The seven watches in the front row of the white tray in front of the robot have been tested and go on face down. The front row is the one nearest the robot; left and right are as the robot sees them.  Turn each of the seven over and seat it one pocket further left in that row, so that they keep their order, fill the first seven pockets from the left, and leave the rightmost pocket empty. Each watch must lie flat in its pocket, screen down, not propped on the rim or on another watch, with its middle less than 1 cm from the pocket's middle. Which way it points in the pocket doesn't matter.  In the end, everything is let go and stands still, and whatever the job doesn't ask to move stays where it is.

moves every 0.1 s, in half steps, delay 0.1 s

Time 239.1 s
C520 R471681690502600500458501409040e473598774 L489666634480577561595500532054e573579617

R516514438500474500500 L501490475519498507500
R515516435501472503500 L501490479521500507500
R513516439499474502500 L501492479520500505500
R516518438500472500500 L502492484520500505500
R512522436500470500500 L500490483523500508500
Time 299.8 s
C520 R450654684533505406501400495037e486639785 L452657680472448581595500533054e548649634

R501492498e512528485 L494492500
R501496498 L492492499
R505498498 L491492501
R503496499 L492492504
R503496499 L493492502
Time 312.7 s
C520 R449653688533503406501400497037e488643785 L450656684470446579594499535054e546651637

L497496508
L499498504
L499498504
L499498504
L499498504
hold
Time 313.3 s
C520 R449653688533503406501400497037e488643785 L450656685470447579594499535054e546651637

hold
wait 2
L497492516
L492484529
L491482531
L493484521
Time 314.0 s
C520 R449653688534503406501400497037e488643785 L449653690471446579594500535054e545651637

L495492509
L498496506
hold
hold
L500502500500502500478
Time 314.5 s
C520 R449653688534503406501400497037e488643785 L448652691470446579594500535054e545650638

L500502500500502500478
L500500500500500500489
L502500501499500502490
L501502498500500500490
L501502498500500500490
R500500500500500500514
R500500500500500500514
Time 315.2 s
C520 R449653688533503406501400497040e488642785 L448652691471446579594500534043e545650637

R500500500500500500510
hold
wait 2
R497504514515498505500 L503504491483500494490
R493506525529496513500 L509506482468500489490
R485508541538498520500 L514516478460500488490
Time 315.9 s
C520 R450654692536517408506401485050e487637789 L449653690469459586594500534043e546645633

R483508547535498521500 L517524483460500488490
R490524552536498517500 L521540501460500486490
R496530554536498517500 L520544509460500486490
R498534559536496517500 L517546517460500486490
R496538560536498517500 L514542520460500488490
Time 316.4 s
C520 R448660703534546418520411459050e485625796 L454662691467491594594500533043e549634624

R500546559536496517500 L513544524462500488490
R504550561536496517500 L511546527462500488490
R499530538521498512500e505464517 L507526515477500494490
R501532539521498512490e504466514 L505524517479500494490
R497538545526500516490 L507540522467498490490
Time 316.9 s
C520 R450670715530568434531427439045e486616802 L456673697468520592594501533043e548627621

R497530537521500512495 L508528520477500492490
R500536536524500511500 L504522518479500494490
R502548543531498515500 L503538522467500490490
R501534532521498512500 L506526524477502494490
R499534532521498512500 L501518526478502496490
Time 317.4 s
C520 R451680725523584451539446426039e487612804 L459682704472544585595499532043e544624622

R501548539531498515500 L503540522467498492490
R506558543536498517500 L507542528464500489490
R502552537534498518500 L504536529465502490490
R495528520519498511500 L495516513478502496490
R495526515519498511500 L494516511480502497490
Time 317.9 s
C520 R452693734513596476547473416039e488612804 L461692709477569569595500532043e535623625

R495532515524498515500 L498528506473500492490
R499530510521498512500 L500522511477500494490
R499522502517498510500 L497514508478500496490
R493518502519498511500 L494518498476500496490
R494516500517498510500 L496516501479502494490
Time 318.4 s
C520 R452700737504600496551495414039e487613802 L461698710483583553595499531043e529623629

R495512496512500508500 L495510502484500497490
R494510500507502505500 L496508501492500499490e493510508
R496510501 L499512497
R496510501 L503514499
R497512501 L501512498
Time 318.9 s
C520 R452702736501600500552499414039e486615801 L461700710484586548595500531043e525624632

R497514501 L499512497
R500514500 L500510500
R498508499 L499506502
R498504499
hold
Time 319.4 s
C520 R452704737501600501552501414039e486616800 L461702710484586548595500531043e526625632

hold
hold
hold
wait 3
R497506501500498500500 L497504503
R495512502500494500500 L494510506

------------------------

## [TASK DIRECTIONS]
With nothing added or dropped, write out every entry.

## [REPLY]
The seven watches in the front row of the white tray in front of the robot have been tested and go on face down. The front row is the one nearest the robot; left and right are as the robot sees them.  Turn each of the seven over and seat it one pocket further left in that row, so that they keep their order, fill the first seven pockets from the left, and leave the rightmost pocket empty. Each watch must lie flat in its pocket, screen down, not propped on the rim or on another watch, with its middle less than 1 cm from the pocket's middle. Which way it points in the pocket doesn't matter.  In the end, everything is let go and stands still, and whatever the job doesn't ask to move stays where it is.

moves every 0.1 s, in half steps, delay 0.1 s

Time 239.1 s
C520 R471681690502600500458501409040e473598774 L489666634480577561595500532054e573579617

R516514438500474500500 L501490475519498507500
R515516435501472503500 L501490479521500507500
R513516439499474502500 L501492479520500505500
R516518438500472500500 L502492484520500505500
R512522436500470500500 L500490483523500508500
Time 299.8 s
C520 R450654684533505406501400495037e486639785 L452657680472448581595500533054e548649634

R501492498e512528485 L494492500
R501496498 L492492499
R505498498 L491492501
R503496499 L492492504
R503496499 L493492502
Time 312.7 s
C520 R449653688533503406501400497037e488643785 L450656684470446579594499535054e546651637

L497496508
L499498504
L499498504
L499498504
L499498504
hold
Time 313.3 s
C520 R449653688533503406501400497037e488643785 L450656685470447579594499535054e546651637

hold
wait 2
L497492516
L492484529
L491482531
L493484521
Time 314.0 s
C520 R449653688534503406501400497037e488643785 L449653690471446579594500535054e545651637

L495492509
L498496506
hold
hold
L500502500500502500478
Time 314.5 s
C520 R449653688534503406501400497037e488643785 L448652691470446579594500535054e545650638

L500502500500502500478
L500500500500500500489
L502500501499500502490
L501502498500500500490
L501502498500500500490
R500500500500500500514
R500500500500500500514
Time 315.2 s
C520 R449653688533503406501400497040e488642785 L448652691471446579594500534043e545650637

R500500500500500500510
hold
wait 2
R497504514515498505500 L503504491483500494490
R493506525529496513500 L509506482468500489490
R485508541538498520500 L514516478460500488490
Time 315.9 s
C520 R450654692536517408506401485050e487637789 L449653690469459586594500534043e546645633

R483508547535498521500 L517524483460500488490
R490524552536498517500 L521540501460500486490
R496530554536498517500 L520544509460500486490
R498534559536496517500 L517546517460500486490
R496538560536498517500 L514542520460500488490
Time 316.4 s
C520 R448660703534546418520411459050e485625796 L454662691467491594594500533043e549634624

R500546559536496517500 L513544524462500488490
R504550561536496517500 L511546527462500488490
R499530538521498512500e505464517 L507526515477500494490
R501532539521498512490e504466514 L505524517479500494490
R497538545526500516490 L507540522467498490490
Time 316.9 s
C520 R450670715530568434531427439045e486616802 L456673697468520592594501533043e548627621

R497530537521500512495 L508528520477500492490
R500536536524500511500 L504522518479500494490
R502548543531498515500 L503538522467500490490
R501534532521498512500 L506526524477502494490
R499534532521498512500 L501518526478502496490
Time 317.4 s
C520 R451680725523584451539446426039e487612804 L459682704472544585595499532043e544624622

R501548539531498515500 L503540522467498492490
R506558543536498517500 L507542528464500489490
R502552537534498518500 L504536529465502490490
R495528520519498511500 L495516513478502496490
R495526515519498511500 L494516511480502497490
Time 317.9 s
C520 R452693734513596476547473416039e488612804 L461692709477569569595500532043e535623625

R495532515524498515500 L498528506473500492490
R499530510521498512500 L500522511477500494490
R499522502517498510500 L497514508478500496490
R493518502519498511500 L494518498476500496490
R494516500517498510500 L496516501479502494490
Time 318.4 s
C520 R452700737504600496551495414039e487613802 L461698710483583553595499531043e529623629

R495512496512500508500 L495510502484500497490
R494510500507502505500 L496508501492500499490e493510508
R496510501 L499512497
R496510501 L503514499
R497512501 L501512498
Time 318.9 s
C520 R452702736501600500552499414039e486615801 L461700710484586548595500531043e525624632

R497514501 L499512497
R500514500 L500510500
R498508499 L499506502
R498504499
hold
Time 319.4 s
C520 R452704737501600501552501414039e486616800 L461702710484586548595500531043e526625632

hold
hold
hold
wait 3
R497506501500498500500 L497504503
R495512502500494500500 L494510506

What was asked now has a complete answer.